No obstante, esa gigantesca ola que lo catapultaría hasta el Palacio de Miraflores, luego de
un triunfo clamoroso, no se había formado en las convicciones democráticas del pueblo
venezolano. Tanto los sectores populares, como la clase media y las élites dirigentes no le
abrieron el camino al poder por la súbita mesura que adoptó su mensaje, sus virtudes
cívicas o su sorpresiva conversión democrática. Era cierto que la toma del poder por las
armas no seducía a las masas como una propuesta atractiva, rechazada casi instintivamente,
tal y como lo demostraba la indiferencia con que se acogía su discurso.

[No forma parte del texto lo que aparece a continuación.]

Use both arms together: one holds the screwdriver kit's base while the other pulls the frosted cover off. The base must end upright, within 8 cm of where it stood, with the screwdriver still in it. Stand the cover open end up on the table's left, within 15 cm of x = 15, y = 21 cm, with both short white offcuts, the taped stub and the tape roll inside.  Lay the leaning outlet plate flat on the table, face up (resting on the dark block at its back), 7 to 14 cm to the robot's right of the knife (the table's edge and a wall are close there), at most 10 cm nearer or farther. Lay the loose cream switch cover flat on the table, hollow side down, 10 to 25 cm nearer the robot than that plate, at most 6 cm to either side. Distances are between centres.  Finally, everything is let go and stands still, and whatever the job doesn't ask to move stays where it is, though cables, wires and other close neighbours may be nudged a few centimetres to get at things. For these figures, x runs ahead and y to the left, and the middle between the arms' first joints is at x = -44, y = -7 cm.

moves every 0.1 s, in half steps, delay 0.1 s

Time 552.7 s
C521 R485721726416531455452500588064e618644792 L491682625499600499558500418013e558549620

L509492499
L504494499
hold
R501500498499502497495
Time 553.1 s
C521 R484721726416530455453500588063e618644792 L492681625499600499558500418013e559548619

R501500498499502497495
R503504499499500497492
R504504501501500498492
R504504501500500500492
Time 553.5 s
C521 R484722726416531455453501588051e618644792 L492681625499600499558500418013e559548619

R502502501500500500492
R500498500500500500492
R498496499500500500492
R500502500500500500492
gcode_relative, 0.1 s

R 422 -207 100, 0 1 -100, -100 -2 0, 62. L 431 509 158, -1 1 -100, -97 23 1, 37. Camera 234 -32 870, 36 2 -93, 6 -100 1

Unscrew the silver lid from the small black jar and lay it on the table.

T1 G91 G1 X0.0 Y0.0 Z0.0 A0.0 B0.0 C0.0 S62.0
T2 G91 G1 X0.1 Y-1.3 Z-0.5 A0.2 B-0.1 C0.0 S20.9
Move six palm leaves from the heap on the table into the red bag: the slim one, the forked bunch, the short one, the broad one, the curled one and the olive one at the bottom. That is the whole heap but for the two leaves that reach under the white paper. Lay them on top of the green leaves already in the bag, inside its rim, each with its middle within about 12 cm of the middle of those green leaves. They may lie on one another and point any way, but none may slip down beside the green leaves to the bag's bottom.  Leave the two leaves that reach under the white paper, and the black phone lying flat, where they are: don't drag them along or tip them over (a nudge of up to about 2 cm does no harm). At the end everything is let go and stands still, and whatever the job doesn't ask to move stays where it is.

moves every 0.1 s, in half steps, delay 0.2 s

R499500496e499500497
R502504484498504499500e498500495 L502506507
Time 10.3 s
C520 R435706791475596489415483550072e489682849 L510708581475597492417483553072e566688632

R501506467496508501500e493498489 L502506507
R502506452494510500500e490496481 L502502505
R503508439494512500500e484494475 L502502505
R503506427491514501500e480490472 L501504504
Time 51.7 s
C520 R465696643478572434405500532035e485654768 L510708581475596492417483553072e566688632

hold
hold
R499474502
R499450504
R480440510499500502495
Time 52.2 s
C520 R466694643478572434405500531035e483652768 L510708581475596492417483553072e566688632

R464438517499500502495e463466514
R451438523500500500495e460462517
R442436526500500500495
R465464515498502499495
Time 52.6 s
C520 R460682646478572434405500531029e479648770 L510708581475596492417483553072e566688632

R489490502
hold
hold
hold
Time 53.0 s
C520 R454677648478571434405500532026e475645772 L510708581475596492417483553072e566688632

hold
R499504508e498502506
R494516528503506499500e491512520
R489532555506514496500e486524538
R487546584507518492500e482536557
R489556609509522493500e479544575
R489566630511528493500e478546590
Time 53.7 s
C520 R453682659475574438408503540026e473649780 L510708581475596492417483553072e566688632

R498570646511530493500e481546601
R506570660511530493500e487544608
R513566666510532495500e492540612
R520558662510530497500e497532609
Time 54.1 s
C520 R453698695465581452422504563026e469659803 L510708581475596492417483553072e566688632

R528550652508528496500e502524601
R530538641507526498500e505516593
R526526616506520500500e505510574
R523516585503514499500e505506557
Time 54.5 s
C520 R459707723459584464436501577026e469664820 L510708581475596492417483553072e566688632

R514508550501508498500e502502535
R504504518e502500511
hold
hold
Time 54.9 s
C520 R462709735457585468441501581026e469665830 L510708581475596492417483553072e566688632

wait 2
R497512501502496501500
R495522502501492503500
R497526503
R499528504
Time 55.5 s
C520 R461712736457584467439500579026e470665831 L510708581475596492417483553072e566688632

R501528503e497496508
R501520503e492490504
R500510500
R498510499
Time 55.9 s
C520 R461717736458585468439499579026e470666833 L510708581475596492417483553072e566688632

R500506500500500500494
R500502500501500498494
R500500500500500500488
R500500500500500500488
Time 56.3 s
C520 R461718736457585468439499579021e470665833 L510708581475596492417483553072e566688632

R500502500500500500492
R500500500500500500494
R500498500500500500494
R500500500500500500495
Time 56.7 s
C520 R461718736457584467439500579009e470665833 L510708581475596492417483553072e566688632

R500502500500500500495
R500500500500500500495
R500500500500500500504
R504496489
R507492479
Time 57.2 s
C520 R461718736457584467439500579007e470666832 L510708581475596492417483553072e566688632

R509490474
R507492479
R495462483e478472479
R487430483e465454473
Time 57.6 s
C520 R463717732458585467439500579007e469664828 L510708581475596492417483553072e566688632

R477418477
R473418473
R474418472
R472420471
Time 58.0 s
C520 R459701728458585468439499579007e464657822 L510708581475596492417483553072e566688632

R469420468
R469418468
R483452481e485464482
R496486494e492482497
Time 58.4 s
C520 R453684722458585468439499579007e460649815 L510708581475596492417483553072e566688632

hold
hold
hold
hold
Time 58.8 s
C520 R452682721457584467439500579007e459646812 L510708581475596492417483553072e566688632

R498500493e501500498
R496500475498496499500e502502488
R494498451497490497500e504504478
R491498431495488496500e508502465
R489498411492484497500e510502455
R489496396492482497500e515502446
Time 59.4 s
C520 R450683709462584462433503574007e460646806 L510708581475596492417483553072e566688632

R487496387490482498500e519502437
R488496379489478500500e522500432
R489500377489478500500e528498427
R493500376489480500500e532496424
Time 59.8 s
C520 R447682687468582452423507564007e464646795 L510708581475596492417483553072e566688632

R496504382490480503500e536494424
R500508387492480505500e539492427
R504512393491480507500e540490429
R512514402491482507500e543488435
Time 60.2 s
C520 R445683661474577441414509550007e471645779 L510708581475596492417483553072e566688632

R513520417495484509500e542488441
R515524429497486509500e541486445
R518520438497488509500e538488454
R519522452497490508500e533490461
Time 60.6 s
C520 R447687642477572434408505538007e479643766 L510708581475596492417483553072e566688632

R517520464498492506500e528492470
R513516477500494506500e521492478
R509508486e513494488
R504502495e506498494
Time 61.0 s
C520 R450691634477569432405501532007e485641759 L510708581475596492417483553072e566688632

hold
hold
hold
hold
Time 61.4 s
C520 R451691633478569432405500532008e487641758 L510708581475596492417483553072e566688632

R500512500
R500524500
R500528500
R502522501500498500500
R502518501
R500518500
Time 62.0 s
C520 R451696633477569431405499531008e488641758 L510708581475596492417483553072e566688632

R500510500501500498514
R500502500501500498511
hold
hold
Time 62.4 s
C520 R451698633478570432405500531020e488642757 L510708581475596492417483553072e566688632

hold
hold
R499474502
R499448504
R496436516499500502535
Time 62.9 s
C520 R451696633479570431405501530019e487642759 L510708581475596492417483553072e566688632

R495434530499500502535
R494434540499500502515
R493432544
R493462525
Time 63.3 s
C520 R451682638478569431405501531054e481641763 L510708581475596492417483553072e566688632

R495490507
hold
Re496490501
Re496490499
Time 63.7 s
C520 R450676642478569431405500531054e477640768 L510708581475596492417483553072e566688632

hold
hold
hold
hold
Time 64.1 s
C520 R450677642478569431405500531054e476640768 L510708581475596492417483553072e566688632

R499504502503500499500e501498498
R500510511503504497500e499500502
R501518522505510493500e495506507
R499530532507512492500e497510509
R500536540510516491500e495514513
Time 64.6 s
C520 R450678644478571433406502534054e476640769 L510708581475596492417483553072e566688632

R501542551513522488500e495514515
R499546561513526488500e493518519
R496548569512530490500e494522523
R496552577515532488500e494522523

Pero también lo era
que nunca habría habido un 6 de diciembre de 1998 sin un 4 de febrero de 1992.
De manera que si la gran mayoría hubiese rechazado un Chávez triunfante al frente de una
revolución sangrienta (todas deben serlo), no tuvo problema para convertirlo (en la derrota)
en héroe nacional, antítesis de todo lo que representaba un sistema agotado y sumido en la
decadencia, luego de observarlo, con la boca abierta, cómo se echaba sobre las hombros la
responsabilidad de la violenta asonada y advertía que si no se había triunfado eso era "por
ahora". En 30 segundos de televisión Chávez echó por tierra 40 años de democracia
representativa y valores, principios, convicciones e instituciones democráticas, tejidas
durante largos años, volaron en mil pedazos a partir de aquel mensaje de rendición que
lucía como todo lo contrario.
De allí en adelante el país entró en la onda golpista y de las condenas al golpe el mudable
talante de los políticos pasó a instalarse en una corriente de opinión, hasta el momento
subyacente, que no sólo justificaba el intento por liquidar la democracia, sino que lo
aplaudía frenéticamente. De un día para otro el grupo de golpistas se convertía en objeto de
culto, auténticas estrellas de rock, en este caso, en su versión heavy metal, ciegamente
idolatradas por sus fans. Y así, el jefe de la insurrección a quien, en cualquier otro país, se
le habría considerado como el autor de un delito grave que demandaba castigo ejemplar, se
hizo personaje célebre.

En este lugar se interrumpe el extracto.